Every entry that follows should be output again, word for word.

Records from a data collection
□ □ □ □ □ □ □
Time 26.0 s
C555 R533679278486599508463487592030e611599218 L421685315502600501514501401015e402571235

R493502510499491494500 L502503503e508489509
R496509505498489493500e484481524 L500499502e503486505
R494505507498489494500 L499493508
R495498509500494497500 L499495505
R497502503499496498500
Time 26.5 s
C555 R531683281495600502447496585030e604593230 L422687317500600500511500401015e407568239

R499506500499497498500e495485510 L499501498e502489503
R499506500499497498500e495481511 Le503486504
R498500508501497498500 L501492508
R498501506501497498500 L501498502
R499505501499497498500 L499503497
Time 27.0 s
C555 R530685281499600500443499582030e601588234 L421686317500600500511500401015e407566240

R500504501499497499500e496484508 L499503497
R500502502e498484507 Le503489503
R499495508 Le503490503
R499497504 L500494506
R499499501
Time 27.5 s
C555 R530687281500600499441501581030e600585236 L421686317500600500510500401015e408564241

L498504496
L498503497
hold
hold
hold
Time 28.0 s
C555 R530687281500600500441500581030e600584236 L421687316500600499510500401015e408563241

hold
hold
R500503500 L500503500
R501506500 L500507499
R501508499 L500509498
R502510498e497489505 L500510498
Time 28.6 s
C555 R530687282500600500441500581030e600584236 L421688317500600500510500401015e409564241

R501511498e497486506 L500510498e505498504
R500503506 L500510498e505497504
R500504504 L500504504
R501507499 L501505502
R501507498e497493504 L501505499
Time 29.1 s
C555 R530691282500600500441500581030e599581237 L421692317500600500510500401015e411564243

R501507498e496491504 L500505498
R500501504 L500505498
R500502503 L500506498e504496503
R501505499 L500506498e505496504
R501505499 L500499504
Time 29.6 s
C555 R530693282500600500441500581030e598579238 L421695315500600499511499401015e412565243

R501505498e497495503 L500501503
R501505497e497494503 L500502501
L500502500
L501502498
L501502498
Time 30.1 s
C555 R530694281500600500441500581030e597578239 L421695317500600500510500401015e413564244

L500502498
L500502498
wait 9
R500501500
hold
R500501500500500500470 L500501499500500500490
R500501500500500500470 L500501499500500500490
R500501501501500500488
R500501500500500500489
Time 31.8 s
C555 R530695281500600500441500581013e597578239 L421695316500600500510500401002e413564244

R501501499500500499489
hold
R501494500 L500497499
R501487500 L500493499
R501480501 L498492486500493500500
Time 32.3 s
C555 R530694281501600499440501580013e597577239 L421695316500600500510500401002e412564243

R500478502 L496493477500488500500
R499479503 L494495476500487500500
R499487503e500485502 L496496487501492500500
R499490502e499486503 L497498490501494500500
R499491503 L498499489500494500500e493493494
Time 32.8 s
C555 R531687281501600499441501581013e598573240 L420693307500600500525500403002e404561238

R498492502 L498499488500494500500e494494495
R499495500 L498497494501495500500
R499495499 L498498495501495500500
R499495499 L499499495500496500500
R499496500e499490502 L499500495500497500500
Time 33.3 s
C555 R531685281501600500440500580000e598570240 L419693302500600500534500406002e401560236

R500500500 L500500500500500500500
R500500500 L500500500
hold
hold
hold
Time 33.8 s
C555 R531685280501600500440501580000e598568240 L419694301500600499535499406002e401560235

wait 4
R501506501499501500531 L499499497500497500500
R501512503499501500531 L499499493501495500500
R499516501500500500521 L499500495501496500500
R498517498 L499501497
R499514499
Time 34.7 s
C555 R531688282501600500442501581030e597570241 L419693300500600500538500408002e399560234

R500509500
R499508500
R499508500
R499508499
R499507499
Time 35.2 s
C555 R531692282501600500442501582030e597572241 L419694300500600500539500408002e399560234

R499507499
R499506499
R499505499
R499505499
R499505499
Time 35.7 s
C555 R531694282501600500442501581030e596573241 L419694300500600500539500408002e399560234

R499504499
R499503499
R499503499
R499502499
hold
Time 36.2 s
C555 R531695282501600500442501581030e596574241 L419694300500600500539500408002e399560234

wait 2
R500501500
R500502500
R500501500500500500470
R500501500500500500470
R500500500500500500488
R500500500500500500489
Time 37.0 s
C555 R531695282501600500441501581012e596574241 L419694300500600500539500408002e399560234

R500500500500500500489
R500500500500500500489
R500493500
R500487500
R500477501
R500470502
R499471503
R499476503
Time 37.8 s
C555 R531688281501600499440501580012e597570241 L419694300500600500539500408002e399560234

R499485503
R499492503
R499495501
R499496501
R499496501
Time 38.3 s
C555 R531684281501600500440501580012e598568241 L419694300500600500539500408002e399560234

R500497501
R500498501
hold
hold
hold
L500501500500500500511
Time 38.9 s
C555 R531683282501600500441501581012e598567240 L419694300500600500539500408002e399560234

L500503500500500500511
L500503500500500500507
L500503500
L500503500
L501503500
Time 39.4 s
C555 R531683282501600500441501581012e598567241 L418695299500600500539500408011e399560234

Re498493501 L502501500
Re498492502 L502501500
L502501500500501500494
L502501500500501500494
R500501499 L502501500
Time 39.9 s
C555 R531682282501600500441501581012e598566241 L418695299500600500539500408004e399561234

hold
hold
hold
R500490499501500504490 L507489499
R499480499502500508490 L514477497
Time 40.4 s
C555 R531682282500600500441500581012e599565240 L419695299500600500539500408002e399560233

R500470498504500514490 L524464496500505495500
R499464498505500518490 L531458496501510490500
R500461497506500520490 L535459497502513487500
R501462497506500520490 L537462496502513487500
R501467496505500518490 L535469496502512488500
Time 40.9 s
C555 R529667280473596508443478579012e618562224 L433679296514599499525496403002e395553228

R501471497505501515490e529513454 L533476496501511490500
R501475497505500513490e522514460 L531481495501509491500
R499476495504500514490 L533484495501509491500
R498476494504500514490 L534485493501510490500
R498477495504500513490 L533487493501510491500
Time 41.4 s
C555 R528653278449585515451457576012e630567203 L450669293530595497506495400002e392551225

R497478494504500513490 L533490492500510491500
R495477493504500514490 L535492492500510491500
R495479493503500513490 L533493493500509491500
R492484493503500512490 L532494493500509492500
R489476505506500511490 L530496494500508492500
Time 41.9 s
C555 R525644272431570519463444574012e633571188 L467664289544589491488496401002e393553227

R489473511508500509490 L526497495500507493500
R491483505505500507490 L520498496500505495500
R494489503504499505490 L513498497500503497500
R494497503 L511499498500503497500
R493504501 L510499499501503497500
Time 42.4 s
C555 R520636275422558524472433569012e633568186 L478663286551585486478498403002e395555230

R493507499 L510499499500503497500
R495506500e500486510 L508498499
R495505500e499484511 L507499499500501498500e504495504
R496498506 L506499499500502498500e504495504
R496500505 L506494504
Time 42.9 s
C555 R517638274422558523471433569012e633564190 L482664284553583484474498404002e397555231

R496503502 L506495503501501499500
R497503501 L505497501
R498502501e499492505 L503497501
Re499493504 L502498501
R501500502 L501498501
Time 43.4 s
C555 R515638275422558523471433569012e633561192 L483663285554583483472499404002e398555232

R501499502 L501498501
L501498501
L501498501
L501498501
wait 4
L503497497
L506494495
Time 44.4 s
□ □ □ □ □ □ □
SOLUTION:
Time 26.0 s
C555 R533679278486599508463487592030e611599218 L421685315502600501514501401015e402571235

R493502510499491494500 L502503503e508489509
R496509505498489493500e484481524 L500499502e503486505
R494505507498489494500 L499493508
R495498509500494497500 L499495505
R497502503499496498500
Time 26.5 s
C555 R531683281495600502447496585030e604593230 L422687317500600500511500401015e407568239

R499506500499497498500e495485510 L499501498e502489503
R499506500499497498500e495481511 Le503486504
R498500508501497498500 L501492508
R498501506501497498500 L501498502
R499505501499497498500 L499503497
Time 27.0 s
C555 R530685281499600500443499582030e601588234 L421686317500600500511500401015e407566240

R500504501499497499500e496484508 L499503497
R500502502e498484507 Le503489503
R499495508 Le503490503
R499497504 L500494506
R499499501
Time 27.5 s
C555 R530687281500600499441501581030e600585236 L421686317500600500510500401015e408564241

L498504496
L498503497
hold
hold
hold
Time 28.0 s
C555 R530687281500600500441500581030e600584236 L421687316500600499510500401015e408563241

hold
hold
R500503500 L500503500
R501506500 L500507499
R501508499 L500509498
R502510498e497489505 L500510498
Time 28.6 s
C555 R530687282500600500441500581030e600584236 L421688317500600500510500401015e409564241

R501511498e497486506 L500510498e505498504
R500503506 L500510498e505497504
R500504504 L500504504
R501507499 L501505502
R501507498e497493504 L501505499
Time 29.1 s
C555 R530691282500600500441500581030e599581237 L421692317500600500510500401015e411564243

R501507498e496491504 L500505498
R500501504 L500505498
R500502503 L500506498e504496503
R501505499 L500506498e505496504
R501505499 L500499504
Time 29.6 s
C555 R530693282500600500441500581030e598579238 L421695315500600499511499401015e412565243

R501505498e497495503 L500501503
R501505497e497494503 L500502501
L500502500
L501502498
L501502498
Time 30.1 s
C555 R530694281500600500441500581030e597578239 L421695317500600500510500401015e413564244

L500502498
L500502498
wait 9
R500501500
hold
R500501500500500500470 L500501499500500500490
R500501500500500500470 L500501499500500500490
R500501501501500500488
R500501500500500500489
Time 31.8 s
C555 R530695281500600500441500581013e597578239 L421695316500600500510500401002e413564244

R501501499500500499489
hold
R501494500 L500497499
R501487500 L500493499
R501480501 L498492486500493500500
Time 32.3 s
C555 R530694281501600499440501580013e597577239 L421695316500600500510500401002e412564243

R500478502 L496493477500488500500
R499479503 L494495476500487500500
R499487503e500485502 L496496487501492500500
R499490502e499486503 L497498490501494500500
R499491503 L498499489500494500500e493493494
Time 32.8 s
C555 R531687281501600499441501581013e598573240 L420693307500600500525500403002e404561238

R498492502 L498499488500494500500e494494495
R499495500 L498497494501495500500
R499495499 L498498495501495500500
R499495499 L499499495500496500500
R499496500e499490502 L499500495500497500500
Time 33.3 s
C555 R531685281501600500440500580000e598570240 L419693302500600500534500406002e401560236

R500500500 L500500500500500500500
R500500500 L500500500
hold
hold
hold
Time 33.8 s
C555 R531685280501600500440501580000e598568240 L419694301500600499535499406002e401560235

wait 4
R501506501499501500531 L499499497500497500500
R501512503499501500531 L499499493501495500500
R499516501500500500521 L499500495501496500500
R498517498 L499501497
R499514499
Time 34.7 s
C555 R531688282501600500442501581030e597570241 L419693300500600500538500408002e399560234

R500509500
R499508500
R499508500
R499508499
R499507499
Time 35.2 s
C555 R531692282501600500442501582030e597572241 L419694300500600500539500408002e399560234

R499507499
R499506499
R499505499
R499505499
R499505499
Time 35.7 s
C555 R531694282501600500442501581030e596573241 L419694300500600500539500408002e399560234

R499504499
R499503499
R499503499
R499502499
hold
Time 36.2 s
C555 R531695282501600500442501581030e596574241 L419694300500600500539500408002e399560234

wait 2
R500501500
R500502500
R500501500500500500470
R500501500500500500470
R500500500500500500488
R500500500500500500489
Time 37.0 s
C555 R531695282501600500441501581012e596574241 L419694300500600500539500408002e399560234

R500500500500500500489
R500500500500500500489
R500493500
R500487500
R500477501
R500470502
R499471503
R499476503
Time 37.8 s
C555 R531688281501600499440501580012e597570241 L419694300500600500539500408002e399560234

R499485503
R499492503
R499495501
R499496501
R499496501
Time 38.3 s
C555 R531684281501600500440501580012e598568241 L419694300500600500539500408002e399560234

R500497501
R500498501
hold
hold
hold
L500501500500500500511
Time 38.9 s
C555 R531683282501600500441501581012e598567240 L419694300500600500539500408002e399560234

L500503500500500500511
L500503500500500500507
L500503500
L500503500
L501503500
Time 39.4 s
C555 R531683282501600500441501581012e598567241 L418695299500600500539500408011e399560234

Re498493501 L502501500
Re498492502 L502501500
L502501500500501500494
L502501500500501500494
R500501499 L502501500
Time 39.9 s
C555 R531682282501600500441501581012e598566241 L418695299500600500539500408004e399561234

hold
hold
hold
R500490499501500504490 L507489499
R499480499502500508490 L514477497
Time 40.4 s
C555 R531682282500600500441500581012e599565240 L419695299500600500539500408002e399560233

R500470498504500514490 L524464496500505495500
R499464498505500518490 L531458496501510490500
R500461497506500520490 L535459497502513487500
R501462497506500520490 L537462496502513487500
R501467496505500518490 L535469496502512488500
Time 40.9 s
C555 R529667280473596508443478579012e618562224 L433679296514599499525496403002e395553228

R501471497505501515490e529513454 L533476496501511490500
R501475497505500513490e522514460 L531481495501509491500
R499476495504500514490 L533484495501509491500
R498476494504500514490 L534485493501510490500
R498477495504500513490 L533487493501510491500
Time 41.4 s
C555 R528653278449585515451457576012e630567203 L450669293530595497506495400002e392551225

R497478494504500513490 L533490492500510491500
R495477493504500514490 L535492492500510491500
R495479493503500513490 L533493493500509491500
R492484493503500512490 L532494493500509492500
R489476505506500511490 L530496494500508492500
Time 41.9 s
C555 R525644272431570519463444574012e633571188 L467664289544589491488496401002e393553227

R489473511508500509490 L526497495500507493500
R491483505505500507490 L520498496500505495500
R494489503504499505490 L513498497500503497500
R494497503 L511499498500503497500
R493504501 L510499499501503497500
Time 42.4 s
C555 R520636275422558524472433569012e633568186 L478663286551585486478498403002e395555230

R493507499 L510499499500503497500
R495506500e500486510 L508498499
R495505500e499484511 L507499499500501498500e504495504
R496498506 L506499499500502498500e504495504
R496500505 L506494504
Time 42.9 s
C555 R517638274422558523471433569012e633564190 L482664284553583484474498404002e397555231

R496503502 L506495503501501499500
R497503501 L505497501
R498502501e499492505 L503497501
Re499493504 L502498501
R501500502 L501498501
Time 43.4 s
C555 R515638275422558523471433569012e633561192 L483663285554583483472499404002e398555232

R501499502 L501498501
L501498501
L501498501
L501498501
wait 4
L503497497
L506494495
Time 44.4 s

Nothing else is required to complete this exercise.